Alternatives to SolarWinds Security Event Manager
It is unusual that SolarWinds decided to remove the live network traffic monitoring capabilities of the Log and Event Manager when it created the Security Event Manager. This means that the SolarWinds SIEM isn’t really a full implementation of the classic SIEM definition.
For more detailed information about how SIEM systems work, please see The Best SIEM Tools. If you don’t have time to read that article, but would like recommendations on other SIEM systems, here is our list of the best alternatives to SolarWinds SIEM.
- Heimdal Threat Hunting and Action Center (GET DEMO) This cloud-based scans data uploaded by on-device AV units for threats and sends back threat response instructions, including system hardening steps for as-yet-unaffected endpoints. The hybrid package protects computers running Windows, macOS, and Linux and mobile devices running Android and iOS. Get access to a free demo.
- ManageEngine Log360 (FREE TRIAL) This super-bundle ties together many of the security systems offered by ManageEngine and that includes the SIEM system offered by the EventLog Analyzer. The package also provides Active Directory auditing, file integrity monitoring, and cloud service protection. Runs on Windows Server and is available for a 30-day free trial.
- ManageEngine EventLog Analyzer (FREE TRIAL) This is the SIEM core and log management module of the Log360 bundle, so if you find that you don’t need all of the extra features of the wider package, you could just get this tool for threat hunting. It installs on Windows Server and Linux and you can get it on a 30-day free trial.

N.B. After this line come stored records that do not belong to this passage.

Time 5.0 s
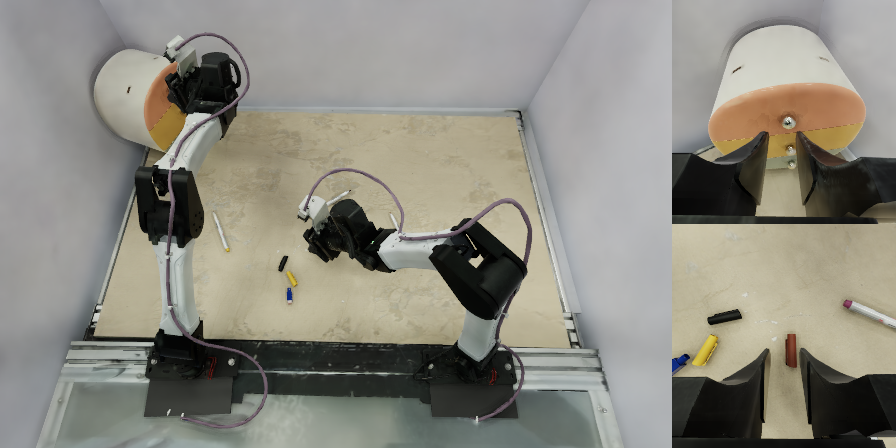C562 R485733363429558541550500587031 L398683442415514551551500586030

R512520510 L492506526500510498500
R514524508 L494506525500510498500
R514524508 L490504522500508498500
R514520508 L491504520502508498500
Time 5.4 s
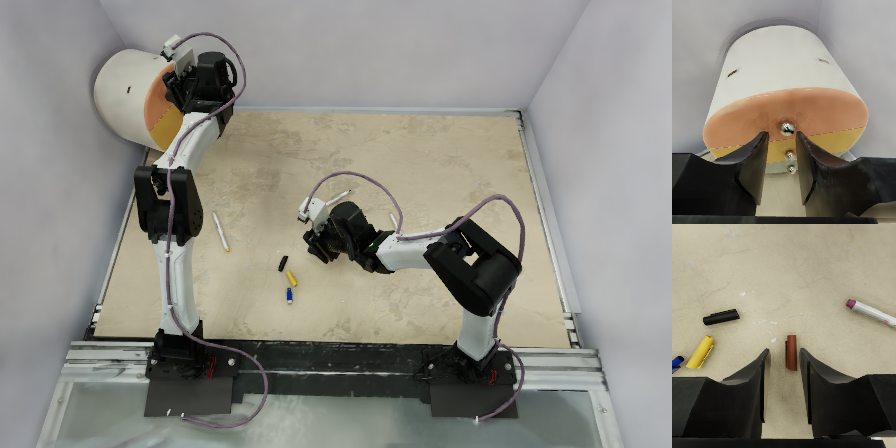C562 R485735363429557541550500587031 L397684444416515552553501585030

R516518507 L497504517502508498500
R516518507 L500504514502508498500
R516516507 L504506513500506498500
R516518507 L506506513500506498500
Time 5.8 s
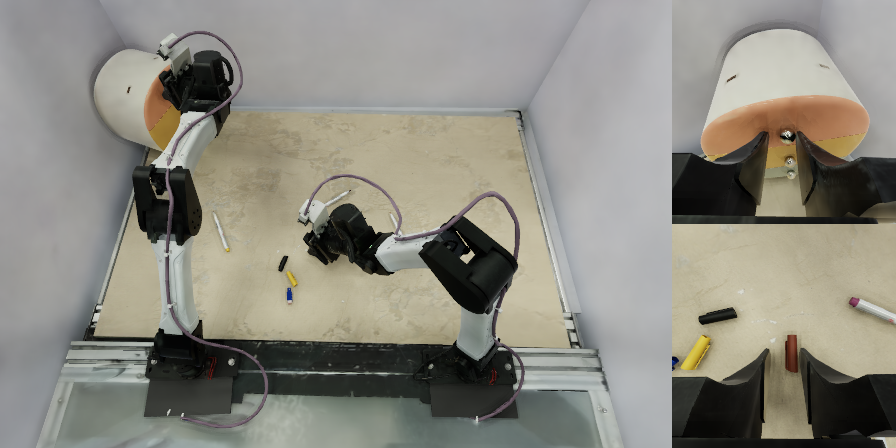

- Datadog Security Monitoring This SIEM-based security system is an option on a cloud-based network monitor.
- McAfee Enterprise Security Manager A highly-regarded SIEM tool that includes user and entity behavior analysis to automatically adjust alert thresholds. It runs on macOS as well as Windows.

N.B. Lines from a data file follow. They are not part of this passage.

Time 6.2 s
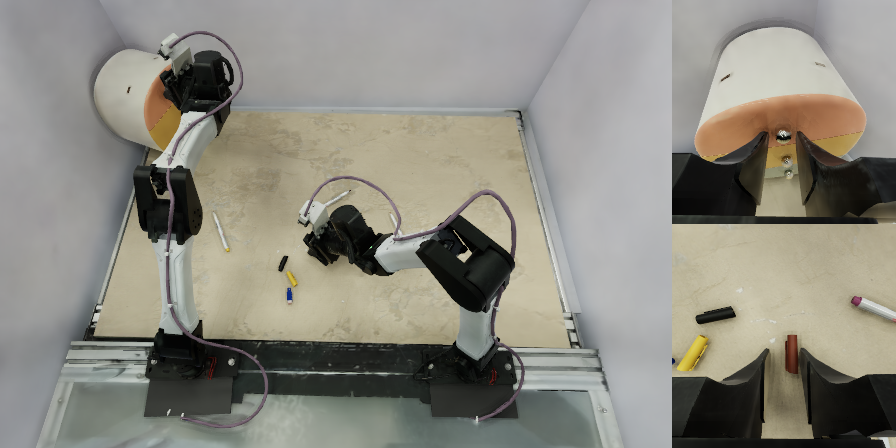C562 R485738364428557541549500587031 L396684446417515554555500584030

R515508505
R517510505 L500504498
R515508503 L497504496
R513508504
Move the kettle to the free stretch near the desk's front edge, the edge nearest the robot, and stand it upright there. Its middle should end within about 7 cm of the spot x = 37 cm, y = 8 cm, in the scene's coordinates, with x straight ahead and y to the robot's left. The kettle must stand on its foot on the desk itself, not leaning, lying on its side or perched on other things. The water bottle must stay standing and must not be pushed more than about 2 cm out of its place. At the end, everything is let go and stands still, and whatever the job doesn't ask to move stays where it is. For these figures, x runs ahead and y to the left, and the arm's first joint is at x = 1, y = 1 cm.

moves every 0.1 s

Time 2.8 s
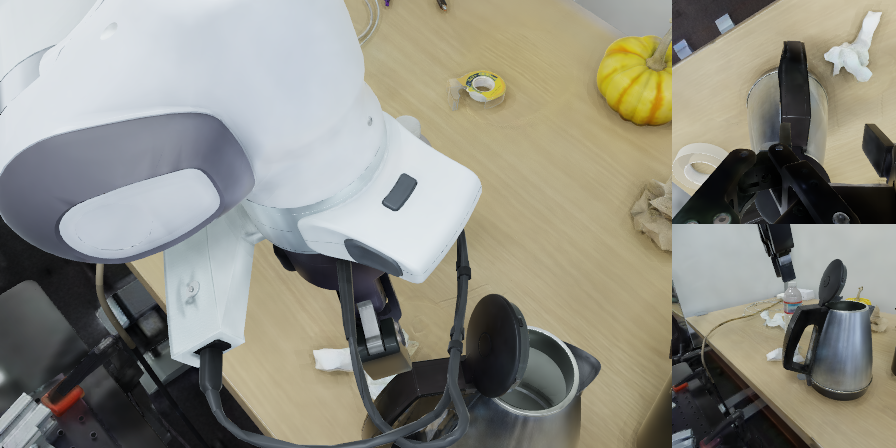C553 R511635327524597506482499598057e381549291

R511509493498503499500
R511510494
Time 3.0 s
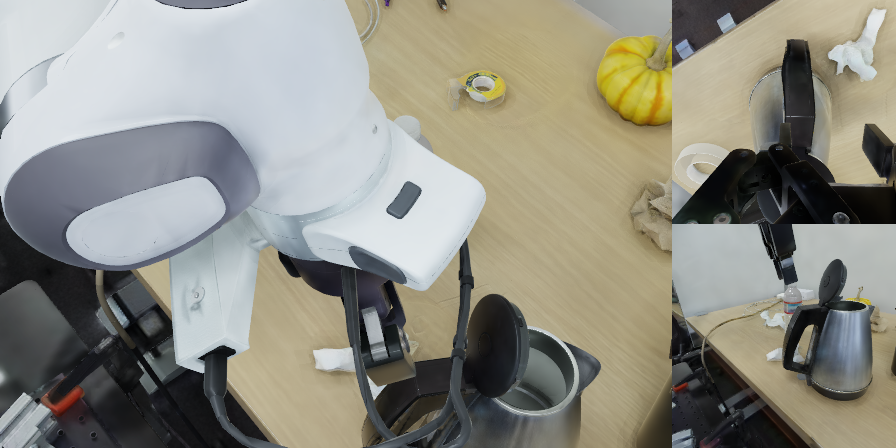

- Splunk Enterprise Security Security features available with a well-known network analyzer. It installs on Windows and Linux.
- OSSEC A free open-source host-based intrusion detection system that excels at log analysis. This can be enhanced with a feed from NetFlow to give live traffic analysis as well. It runs on Windows, Mac OS, Linux, and Unix.

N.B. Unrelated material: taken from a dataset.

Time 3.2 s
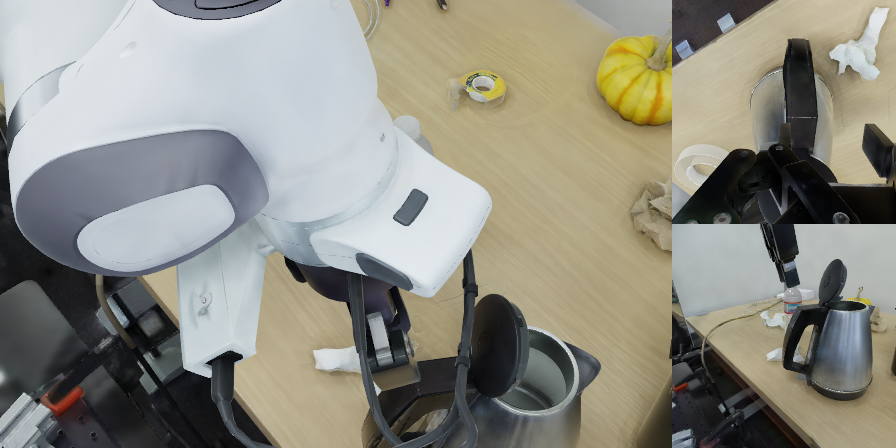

- LogRhythm NextGen SIEM Platform This tool includes AI-based machine learning methods to adjust alert thresholds and reduce the number of false positives. It installs on Windows and Linux.
- AT&T Cybersecurity AlienVault Unified Security Management Long-running SIEM that draws its threat intelligence from an open-source register of indicators of compromise. It runs on macOS as well as Windows.
- RSA NetWitness A network traffic monitor with analytical tools to detect intrusion. Suitable for large businesses. It runs on a VM.
- IBM QRadar A security intelligence platform that includes a SIEM module. The SIEM includes vulnerability scanning, a threat intelligence feed, live traffic analysis, and log management functions. It runs on Windows Server.
SolarWinds SIEM FAQs
Is SolarWinds SEM a SIEM?
SolarWinds Security Event Manager (SEM) is a SIEM. Despite the name, this tool is mainly a Security Information Manager (SIM) because it explores log messages for signs of system breaches. It is possible to make the tool a full SIEM by channeling live SNMP data into it, thus providing the SEM part of the SIEM formula.
What does SIEM stand for?
SIEM is a combination of two security scanning techniques. The first of these is Security Information Management (SIM), which scans system log messages for security threats. The second element is System Event Management (SEM), which looks through live network activity records for signs of threats. Together, these two scanning methods form Security Information and Event Management (SIEM).
What is the difference between SIM SEM and SIEM?
The emergence of SIEM, which stands for Security Information and Event Management has created confusion about the meaning of the two technologies that formed SIEM. These two original services were SIM, which stands for Security Information Management, and SEM, which means Security Event Management. SIM involves searching through log files for signs of threats and SEM involves reading live activity data, which is usually network traffic information.